US 11,798,563 B2
Method, apparatus and device for voiceprint recognition of original speech, and storage medium
Yuechao Guo, Shenzhen (CN); Yixuan Qiao, Shenzhen (CN); Yijun Tang, Shenzhen (CN); Jun Wang, Shenzhen (CN); Peng Gao, Shenzhen (CN); and Guotong Xie, Shenzhen (CN)

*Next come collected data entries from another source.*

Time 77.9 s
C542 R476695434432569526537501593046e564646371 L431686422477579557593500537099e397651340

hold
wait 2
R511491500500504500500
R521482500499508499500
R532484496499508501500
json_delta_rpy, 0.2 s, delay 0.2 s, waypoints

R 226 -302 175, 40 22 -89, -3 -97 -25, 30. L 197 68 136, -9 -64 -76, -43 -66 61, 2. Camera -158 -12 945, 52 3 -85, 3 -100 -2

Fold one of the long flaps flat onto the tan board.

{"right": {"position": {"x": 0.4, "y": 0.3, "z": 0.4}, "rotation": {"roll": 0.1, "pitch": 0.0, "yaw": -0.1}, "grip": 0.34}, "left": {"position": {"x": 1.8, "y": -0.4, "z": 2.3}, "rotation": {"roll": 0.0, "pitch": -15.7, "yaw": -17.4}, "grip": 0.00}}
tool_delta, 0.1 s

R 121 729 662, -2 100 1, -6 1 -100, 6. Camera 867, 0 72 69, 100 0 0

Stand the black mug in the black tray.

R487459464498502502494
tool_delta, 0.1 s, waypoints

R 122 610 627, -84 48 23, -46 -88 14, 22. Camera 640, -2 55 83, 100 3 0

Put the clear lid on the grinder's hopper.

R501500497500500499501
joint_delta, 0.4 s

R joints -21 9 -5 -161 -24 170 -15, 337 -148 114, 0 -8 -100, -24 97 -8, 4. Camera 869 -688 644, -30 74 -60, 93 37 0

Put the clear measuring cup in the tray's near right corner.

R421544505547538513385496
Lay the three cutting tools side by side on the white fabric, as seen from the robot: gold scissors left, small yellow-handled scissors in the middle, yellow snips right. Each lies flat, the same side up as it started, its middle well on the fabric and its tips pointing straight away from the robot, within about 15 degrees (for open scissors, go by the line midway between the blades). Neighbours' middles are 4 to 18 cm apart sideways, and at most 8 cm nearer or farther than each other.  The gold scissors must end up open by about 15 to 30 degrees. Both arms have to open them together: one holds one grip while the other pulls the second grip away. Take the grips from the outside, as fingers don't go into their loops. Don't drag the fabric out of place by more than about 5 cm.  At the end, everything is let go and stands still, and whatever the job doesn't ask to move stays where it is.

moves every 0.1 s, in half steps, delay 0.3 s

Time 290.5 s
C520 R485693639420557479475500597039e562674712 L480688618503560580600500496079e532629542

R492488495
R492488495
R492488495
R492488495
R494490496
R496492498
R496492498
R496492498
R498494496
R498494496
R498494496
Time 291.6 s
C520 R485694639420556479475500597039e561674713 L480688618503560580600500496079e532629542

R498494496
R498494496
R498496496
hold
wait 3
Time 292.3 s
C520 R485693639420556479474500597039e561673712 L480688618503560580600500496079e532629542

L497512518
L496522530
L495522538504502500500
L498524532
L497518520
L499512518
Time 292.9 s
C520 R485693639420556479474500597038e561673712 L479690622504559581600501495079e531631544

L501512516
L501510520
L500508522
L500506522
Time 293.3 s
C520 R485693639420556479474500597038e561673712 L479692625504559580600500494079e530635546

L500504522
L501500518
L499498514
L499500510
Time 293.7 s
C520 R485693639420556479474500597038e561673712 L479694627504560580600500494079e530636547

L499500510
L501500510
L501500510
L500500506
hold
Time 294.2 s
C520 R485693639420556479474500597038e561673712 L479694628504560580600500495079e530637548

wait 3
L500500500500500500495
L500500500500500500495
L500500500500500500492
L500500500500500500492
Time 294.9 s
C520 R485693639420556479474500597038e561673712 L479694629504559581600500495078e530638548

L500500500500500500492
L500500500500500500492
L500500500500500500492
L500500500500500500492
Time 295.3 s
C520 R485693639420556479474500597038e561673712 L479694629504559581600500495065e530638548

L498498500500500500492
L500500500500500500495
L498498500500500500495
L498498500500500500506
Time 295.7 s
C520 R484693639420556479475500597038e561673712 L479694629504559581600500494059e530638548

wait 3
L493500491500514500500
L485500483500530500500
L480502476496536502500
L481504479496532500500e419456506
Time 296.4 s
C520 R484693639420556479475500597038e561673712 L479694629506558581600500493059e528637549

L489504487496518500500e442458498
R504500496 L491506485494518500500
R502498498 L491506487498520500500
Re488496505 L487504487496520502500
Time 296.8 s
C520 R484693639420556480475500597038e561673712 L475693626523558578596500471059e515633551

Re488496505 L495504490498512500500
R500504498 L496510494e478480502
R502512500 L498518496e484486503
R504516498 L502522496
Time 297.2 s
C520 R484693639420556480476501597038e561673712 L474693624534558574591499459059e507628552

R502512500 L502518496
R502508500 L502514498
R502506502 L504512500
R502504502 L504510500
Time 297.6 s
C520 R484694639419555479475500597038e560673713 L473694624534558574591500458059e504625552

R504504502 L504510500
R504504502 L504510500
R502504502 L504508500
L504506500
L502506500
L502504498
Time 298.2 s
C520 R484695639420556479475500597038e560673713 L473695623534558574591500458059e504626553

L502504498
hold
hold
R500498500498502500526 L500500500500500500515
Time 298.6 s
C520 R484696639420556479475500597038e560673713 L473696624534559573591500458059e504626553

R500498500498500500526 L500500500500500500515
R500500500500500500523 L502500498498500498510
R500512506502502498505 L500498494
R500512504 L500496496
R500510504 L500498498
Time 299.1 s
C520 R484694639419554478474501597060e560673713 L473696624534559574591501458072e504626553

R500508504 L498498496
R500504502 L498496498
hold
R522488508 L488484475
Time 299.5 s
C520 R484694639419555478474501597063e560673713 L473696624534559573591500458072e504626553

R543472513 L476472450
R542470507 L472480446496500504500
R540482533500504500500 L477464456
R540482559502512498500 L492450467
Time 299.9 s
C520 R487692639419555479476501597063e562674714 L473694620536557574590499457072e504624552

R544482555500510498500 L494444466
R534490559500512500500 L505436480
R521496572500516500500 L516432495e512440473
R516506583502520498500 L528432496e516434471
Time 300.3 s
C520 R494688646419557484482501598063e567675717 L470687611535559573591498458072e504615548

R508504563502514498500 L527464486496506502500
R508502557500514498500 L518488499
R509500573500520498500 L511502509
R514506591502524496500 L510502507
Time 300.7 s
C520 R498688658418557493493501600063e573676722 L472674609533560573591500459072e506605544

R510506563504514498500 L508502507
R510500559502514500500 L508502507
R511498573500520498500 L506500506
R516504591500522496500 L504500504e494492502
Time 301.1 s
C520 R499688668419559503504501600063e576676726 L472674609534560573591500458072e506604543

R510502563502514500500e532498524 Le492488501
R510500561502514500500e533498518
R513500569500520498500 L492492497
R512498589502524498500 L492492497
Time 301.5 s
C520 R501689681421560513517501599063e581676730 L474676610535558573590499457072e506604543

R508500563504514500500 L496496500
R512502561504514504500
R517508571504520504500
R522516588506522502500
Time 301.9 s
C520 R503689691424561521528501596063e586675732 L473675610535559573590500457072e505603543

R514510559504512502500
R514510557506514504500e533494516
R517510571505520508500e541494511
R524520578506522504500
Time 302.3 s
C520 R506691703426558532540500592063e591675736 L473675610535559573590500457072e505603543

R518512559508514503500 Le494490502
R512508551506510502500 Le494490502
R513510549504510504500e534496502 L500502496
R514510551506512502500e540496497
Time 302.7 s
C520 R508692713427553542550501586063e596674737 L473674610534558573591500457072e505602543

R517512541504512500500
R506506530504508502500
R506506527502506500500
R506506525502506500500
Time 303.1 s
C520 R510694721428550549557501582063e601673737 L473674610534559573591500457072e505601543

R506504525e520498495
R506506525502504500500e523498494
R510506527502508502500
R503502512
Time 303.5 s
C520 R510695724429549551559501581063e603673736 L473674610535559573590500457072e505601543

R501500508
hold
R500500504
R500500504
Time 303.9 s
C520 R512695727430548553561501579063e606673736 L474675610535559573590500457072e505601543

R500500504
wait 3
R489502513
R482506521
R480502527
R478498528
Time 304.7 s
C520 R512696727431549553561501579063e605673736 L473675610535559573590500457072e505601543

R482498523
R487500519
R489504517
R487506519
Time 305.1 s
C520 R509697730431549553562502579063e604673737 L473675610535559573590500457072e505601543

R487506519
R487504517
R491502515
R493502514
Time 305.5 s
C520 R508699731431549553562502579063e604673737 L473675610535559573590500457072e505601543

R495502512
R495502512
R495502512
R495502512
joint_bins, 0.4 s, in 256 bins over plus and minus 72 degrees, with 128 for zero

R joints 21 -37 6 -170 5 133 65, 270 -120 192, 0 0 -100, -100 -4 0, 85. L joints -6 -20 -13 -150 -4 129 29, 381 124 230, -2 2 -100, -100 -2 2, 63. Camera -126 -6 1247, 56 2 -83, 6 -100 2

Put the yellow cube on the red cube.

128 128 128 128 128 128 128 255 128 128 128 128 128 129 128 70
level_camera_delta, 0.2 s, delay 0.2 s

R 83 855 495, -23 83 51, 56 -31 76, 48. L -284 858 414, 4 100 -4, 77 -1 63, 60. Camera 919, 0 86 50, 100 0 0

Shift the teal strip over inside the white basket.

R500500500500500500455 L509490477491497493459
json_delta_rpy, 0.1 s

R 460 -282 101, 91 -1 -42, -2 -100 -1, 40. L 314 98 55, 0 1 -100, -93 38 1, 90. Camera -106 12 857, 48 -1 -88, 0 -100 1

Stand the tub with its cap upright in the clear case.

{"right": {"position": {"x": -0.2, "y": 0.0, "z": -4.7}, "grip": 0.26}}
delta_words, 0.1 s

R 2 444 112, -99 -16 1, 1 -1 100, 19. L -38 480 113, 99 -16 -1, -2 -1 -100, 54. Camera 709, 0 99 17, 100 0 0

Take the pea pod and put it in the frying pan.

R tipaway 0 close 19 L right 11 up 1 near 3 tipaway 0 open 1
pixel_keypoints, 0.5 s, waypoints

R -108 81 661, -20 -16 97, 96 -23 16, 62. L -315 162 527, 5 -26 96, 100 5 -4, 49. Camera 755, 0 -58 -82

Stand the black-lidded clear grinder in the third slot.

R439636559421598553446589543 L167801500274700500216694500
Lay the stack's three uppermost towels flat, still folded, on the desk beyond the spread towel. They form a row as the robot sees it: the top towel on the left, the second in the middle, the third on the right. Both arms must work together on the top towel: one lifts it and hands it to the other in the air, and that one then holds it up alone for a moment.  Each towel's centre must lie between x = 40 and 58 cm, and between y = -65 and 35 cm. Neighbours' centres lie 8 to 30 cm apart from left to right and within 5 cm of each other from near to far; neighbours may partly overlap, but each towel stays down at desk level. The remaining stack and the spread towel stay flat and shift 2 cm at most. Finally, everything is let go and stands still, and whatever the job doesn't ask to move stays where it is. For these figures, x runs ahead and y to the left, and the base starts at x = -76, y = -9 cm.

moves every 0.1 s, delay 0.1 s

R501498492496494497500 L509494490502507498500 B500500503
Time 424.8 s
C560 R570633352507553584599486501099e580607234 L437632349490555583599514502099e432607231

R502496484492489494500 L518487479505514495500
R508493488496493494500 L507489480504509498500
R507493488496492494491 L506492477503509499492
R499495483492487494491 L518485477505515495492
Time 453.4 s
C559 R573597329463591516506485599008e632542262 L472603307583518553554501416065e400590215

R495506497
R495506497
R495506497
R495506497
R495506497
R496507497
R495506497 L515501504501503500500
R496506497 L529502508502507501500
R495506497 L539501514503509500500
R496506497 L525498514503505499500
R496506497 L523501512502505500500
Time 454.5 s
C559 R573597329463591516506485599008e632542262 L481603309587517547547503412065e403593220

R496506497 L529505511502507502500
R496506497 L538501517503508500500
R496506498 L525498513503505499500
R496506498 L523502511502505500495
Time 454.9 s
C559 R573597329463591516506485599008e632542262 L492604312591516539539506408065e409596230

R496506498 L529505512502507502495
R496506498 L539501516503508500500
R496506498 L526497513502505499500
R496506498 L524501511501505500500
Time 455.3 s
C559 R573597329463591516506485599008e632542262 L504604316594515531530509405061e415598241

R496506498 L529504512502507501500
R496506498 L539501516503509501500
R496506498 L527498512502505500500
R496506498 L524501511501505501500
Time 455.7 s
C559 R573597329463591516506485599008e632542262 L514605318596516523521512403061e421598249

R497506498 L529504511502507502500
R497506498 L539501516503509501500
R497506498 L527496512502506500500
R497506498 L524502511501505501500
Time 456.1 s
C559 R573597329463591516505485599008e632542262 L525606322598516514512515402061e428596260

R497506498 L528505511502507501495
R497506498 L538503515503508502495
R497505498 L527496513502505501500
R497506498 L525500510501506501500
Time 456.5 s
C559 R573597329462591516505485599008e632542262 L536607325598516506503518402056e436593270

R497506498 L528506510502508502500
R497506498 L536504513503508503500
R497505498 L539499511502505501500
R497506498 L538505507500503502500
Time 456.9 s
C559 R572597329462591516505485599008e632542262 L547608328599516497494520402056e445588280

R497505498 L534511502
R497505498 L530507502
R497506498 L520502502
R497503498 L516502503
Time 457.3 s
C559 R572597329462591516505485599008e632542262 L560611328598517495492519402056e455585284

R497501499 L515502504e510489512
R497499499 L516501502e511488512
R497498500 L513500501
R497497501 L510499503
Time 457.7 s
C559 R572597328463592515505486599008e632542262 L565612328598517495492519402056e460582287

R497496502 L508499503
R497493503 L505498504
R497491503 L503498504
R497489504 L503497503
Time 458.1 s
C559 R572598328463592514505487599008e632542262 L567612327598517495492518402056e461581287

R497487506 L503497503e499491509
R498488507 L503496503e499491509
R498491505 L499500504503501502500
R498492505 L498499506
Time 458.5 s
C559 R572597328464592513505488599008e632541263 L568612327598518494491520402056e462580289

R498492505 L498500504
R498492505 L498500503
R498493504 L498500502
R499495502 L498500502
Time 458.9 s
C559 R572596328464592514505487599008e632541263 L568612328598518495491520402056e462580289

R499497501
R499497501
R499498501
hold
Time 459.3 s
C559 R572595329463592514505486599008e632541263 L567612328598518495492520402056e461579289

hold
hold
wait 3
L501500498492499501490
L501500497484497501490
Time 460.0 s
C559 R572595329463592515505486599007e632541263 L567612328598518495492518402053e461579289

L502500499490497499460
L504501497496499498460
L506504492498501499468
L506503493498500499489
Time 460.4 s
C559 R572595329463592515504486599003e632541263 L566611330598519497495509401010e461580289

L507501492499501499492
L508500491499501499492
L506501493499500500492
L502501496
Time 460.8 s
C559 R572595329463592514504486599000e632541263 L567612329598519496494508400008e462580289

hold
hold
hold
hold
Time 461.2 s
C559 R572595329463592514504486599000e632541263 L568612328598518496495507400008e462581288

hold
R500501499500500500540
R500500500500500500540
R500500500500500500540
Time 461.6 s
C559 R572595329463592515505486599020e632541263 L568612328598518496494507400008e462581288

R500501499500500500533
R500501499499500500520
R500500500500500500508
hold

Assigned to PING AN TECHNOLOGY (SHENZHEN) CO., LTD., Shenzhen (CN)
Appl. No. 17/617,296
Filed by PING AN TECHNOLOGY (SHENZHEN) CO., LTD., Shenzhen (CN)
PCT Filed Aug. 26, 2020, PCT No. PCT/CN2020/111439
§ 371(c)(1), (2) Date Dec. 7, 2021,
PCT Pub. No. WO2021/217978, PCT Pub. Date Nov. 4, 2021.
Claims priority of application No. 202010351208.3 (CN), filed on Apr. 28, 2020.
Prior Publication US 2022/0254350 A1, Aug. 11, 2022
Int. Cl. G10L 17/06 (2013.01); G10L 17/02 (2013.01); G10L 17/18 (2013.01); G10L 25/18 (2013.01); G10L 25/21 (2013.01)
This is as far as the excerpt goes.